Rocca Roberta, Yarkoni Tal
Department of Psychology, University of Texas at Austin, Austin, Texas, USA.
Interacting Minds Centre, Aarhus University, Aarhus, Denmark.
Adv Methods Pract Psychol Sci. 2021 Jul-Sep;4(3). doi: 10.1177/25152459211026864. Epub 2021 Sep 23.
Consensus on standards for evaluating models and theories is an integral part of every science. Nonetheless, in psychology, relatively little focus has been placed on defining reliable communal metrics to assess model performance. Evaluation practices are often idiosyncratic and are affected by a number of shortcomings (e.g., failure to assess models' ability to generalize to unseen data) that make it difficult to discriminate between good and bad models. Drawing inspiration from fields such as machine learning and statistical genetics, we argue in favor of introducing common benchmarks as a means of overcoming the lack of reliable model evaluation criteria currently observed in psychology. We discuss a number of principles benchmarks should satisfy to achieve maximal utility, identify concrete steps the community could take to promote the development of such benchmarks, and address a number of potential pitfalls and concerns that may arise in the course of implementation. We argue that reaching consensus on common evaluation benchmarks will foster cumulative progress in psychology and encourage researchers to place heavier emphasis on the practical utility of scientific models.

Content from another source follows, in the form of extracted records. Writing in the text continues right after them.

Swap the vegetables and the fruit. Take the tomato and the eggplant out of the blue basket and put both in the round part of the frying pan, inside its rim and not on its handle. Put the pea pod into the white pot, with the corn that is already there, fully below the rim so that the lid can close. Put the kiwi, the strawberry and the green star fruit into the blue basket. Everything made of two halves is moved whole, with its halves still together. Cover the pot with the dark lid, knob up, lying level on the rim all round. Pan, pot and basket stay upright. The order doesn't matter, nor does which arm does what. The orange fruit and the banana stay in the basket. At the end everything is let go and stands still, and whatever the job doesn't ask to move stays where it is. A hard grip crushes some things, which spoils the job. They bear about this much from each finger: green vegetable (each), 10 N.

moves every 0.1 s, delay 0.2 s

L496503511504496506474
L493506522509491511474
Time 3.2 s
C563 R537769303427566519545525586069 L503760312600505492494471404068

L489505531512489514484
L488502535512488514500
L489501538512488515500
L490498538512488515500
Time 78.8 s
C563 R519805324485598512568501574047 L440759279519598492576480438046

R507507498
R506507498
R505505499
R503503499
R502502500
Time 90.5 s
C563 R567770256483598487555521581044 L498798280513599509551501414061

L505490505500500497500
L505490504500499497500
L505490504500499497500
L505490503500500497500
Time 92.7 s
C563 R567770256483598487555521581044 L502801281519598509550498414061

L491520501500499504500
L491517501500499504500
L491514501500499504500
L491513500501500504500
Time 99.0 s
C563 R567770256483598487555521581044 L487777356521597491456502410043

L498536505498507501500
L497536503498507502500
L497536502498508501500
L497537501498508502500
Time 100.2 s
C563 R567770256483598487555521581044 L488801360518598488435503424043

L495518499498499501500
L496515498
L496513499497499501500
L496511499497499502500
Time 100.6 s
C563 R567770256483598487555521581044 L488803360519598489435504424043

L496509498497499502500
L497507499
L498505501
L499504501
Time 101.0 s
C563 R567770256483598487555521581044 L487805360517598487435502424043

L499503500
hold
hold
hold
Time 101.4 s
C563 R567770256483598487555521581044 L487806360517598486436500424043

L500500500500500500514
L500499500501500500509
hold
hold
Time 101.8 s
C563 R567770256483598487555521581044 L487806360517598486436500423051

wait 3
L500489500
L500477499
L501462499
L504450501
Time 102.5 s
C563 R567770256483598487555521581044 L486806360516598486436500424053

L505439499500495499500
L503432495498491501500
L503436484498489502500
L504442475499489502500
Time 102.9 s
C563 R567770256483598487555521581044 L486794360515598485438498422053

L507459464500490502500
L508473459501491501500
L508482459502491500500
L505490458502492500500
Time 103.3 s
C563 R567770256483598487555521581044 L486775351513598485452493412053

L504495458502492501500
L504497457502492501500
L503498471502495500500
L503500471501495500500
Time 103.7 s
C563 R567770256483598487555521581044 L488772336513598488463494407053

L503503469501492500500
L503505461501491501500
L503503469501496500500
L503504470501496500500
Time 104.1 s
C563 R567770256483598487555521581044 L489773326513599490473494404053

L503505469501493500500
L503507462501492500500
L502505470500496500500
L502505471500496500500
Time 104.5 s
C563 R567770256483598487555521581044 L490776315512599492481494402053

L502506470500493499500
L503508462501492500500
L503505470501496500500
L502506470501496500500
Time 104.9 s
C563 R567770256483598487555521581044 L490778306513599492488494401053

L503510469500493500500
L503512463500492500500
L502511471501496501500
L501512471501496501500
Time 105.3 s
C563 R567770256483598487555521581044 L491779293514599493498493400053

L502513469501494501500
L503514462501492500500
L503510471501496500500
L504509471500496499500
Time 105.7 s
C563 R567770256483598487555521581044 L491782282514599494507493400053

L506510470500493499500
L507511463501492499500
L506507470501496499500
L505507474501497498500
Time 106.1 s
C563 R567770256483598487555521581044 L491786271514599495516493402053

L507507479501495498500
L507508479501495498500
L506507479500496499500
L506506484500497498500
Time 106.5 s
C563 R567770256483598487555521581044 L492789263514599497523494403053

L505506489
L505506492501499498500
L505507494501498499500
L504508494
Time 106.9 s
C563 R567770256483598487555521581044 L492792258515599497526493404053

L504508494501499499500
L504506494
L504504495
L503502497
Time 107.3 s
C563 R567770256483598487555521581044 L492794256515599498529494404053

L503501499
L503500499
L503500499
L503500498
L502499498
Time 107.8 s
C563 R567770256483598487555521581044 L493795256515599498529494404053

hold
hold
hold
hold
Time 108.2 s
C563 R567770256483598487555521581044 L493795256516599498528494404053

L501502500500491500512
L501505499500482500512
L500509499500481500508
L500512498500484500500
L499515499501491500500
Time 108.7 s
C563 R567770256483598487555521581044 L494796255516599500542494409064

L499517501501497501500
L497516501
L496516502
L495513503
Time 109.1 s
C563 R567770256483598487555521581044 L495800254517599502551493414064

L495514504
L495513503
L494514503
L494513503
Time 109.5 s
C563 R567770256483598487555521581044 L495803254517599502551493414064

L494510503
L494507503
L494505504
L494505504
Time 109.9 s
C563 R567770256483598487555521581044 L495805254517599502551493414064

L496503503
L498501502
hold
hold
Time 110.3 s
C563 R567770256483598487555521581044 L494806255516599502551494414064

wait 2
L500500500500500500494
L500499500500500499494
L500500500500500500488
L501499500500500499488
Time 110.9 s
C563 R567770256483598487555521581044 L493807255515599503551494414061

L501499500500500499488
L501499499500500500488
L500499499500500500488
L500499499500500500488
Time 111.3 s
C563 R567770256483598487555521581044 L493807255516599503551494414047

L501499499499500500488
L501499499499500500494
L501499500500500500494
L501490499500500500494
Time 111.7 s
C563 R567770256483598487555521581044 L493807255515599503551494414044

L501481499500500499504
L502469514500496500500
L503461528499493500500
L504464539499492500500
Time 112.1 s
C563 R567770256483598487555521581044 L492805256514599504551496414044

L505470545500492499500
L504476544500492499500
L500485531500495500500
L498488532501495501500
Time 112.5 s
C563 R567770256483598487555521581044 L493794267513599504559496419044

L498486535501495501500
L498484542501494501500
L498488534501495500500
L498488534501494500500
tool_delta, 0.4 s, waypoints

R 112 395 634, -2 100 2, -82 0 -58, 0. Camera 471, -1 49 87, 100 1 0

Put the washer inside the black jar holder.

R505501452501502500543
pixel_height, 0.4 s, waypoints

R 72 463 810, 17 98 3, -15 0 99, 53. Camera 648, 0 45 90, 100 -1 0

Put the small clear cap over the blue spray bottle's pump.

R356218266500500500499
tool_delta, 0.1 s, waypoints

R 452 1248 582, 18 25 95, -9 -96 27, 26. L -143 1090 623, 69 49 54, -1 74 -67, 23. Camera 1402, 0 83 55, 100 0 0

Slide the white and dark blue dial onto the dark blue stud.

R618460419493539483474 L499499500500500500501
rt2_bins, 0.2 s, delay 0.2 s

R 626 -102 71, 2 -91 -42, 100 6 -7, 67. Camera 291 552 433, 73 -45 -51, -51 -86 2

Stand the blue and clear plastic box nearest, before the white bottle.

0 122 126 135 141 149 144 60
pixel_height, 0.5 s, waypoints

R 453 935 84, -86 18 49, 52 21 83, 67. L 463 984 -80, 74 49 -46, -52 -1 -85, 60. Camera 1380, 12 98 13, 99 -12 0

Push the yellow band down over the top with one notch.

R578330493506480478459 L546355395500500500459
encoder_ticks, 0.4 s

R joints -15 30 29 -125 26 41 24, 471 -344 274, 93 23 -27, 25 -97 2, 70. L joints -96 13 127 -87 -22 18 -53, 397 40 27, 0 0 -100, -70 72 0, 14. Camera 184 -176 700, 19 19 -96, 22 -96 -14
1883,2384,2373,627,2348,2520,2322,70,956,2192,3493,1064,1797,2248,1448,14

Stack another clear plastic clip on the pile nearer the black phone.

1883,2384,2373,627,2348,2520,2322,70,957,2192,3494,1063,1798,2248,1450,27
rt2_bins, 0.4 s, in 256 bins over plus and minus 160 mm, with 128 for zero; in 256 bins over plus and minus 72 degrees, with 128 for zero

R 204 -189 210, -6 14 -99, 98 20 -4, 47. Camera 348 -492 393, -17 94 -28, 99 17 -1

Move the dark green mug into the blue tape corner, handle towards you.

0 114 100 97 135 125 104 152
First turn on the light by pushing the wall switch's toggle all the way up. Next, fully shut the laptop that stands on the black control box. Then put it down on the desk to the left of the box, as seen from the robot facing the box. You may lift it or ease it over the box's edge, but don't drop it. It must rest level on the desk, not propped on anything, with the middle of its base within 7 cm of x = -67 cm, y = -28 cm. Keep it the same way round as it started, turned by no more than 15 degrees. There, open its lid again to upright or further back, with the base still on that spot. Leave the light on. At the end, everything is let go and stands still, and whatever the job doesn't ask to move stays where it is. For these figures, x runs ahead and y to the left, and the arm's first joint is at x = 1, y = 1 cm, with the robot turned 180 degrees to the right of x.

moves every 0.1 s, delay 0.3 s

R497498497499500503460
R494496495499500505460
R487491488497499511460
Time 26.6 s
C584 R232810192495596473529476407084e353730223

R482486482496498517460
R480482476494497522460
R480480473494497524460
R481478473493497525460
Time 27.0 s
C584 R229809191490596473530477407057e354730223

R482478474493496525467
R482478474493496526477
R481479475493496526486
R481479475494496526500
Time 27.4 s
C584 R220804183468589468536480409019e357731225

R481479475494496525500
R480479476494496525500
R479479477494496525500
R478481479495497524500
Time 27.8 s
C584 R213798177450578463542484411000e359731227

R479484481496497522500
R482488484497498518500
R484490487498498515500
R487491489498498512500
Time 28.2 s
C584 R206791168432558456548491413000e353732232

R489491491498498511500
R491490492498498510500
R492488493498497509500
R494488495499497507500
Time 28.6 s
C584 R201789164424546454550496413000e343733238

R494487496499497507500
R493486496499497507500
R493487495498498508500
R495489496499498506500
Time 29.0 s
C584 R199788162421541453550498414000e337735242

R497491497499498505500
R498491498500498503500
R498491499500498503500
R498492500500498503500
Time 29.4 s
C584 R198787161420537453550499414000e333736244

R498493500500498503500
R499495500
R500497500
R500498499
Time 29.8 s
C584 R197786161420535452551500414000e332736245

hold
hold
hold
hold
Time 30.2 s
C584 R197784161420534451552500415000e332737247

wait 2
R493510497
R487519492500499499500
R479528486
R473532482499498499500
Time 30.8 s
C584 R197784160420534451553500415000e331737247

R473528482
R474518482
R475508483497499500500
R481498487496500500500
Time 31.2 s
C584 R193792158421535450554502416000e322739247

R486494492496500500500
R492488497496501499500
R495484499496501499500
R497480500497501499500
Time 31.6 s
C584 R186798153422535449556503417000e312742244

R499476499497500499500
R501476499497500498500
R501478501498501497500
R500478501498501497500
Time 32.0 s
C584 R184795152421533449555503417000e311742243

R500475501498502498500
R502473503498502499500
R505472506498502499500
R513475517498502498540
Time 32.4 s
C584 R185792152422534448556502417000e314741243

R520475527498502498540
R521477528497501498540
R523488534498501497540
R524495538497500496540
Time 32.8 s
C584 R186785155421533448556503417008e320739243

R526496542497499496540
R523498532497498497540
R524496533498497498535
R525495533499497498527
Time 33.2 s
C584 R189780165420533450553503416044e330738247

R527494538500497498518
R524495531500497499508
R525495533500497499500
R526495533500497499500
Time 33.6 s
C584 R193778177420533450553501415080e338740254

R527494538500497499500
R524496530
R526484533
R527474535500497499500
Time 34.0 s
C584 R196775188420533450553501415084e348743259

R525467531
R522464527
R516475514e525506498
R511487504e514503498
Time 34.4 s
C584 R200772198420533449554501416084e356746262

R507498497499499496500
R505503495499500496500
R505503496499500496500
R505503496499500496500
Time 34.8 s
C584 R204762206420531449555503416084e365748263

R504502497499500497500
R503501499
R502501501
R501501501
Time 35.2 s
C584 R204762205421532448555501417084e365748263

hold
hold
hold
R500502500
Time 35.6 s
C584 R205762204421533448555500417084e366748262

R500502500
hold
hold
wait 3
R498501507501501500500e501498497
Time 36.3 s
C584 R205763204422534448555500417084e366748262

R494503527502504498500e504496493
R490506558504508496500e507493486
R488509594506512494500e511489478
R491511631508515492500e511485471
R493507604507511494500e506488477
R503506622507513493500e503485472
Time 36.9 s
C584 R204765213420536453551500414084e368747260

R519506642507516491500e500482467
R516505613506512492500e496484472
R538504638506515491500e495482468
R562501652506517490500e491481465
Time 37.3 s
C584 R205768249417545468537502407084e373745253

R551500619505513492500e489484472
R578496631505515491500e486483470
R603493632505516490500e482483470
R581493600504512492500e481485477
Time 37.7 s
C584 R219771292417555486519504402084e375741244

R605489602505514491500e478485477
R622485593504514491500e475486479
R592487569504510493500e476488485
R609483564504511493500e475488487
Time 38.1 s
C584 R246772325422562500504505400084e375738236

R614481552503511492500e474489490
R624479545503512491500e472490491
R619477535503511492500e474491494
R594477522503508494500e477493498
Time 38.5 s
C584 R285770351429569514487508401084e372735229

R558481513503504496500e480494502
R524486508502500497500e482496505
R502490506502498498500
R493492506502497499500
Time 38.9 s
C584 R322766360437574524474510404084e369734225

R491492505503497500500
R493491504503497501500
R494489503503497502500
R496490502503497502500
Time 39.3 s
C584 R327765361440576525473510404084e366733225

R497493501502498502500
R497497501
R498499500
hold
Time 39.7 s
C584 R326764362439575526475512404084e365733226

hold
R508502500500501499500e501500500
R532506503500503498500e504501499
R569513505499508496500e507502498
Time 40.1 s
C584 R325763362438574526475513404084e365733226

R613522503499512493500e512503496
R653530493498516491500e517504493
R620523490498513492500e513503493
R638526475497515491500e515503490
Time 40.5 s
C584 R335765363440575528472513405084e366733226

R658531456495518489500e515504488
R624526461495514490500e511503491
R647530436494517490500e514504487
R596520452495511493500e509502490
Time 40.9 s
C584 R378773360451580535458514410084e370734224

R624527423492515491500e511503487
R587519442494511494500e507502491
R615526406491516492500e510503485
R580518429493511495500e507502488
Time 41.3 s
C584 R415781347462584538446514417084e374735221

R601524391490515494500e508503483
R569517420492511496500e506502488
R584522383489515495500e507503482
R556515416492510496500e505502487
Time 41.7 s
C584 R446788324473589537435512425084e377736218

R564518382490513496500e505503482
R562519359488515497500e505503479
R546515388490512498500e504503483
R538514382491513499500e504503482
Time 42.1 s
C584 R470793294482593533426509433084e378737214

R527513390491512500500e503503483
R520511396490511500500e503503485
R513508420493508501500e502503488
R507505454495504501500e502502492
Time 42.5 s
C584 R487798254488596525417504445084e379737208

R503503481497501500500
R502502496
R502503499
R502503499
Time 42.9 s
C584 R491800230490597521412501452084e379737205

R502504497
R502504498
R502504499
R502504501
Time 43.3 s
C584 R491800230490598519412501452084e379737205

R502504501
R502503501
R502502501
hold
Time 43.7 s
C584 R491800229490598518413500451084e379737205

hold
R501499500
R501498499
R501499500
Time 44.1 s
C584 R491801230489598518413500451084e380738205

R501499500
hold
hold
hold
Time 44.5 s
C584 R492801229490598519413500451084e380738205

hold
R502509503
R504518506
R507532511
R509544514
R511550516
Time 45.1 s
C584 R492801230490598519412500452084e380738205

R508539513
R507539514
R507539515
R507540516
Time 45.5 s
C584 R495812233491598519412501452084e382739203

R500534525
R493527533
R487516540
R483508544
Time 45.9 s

对模型和理论评估标准达成共识是每一门科学不可或缺的一部分。尽管如此,在心理学领域,相对较少关注定义可靠的通用指标来评估模型性能。评估方法往往因人而异,并且受到许多缺陷(例如,未能评估模型对未见数据的泛化能力)的影响,这使得区分好模型和坏模型变得困难。从机器学习和统计遗传学等领域获得灵感,我们主张引入通用基准作为克服当前心理学中缺乏可靠模型评估标准的一种手段。我们讨论了基准应满足以实现最大效用的一些原则,确定了该领域为促进此类基准的发展可以采取的具体步骤,并解决了实施过程中可能出现的一些潜在陷阱和问题。我们认为,就通用评估基准达成共识将促进心理学的累积性进步,并鼓励研究人员更加强调科学模型的实际效用。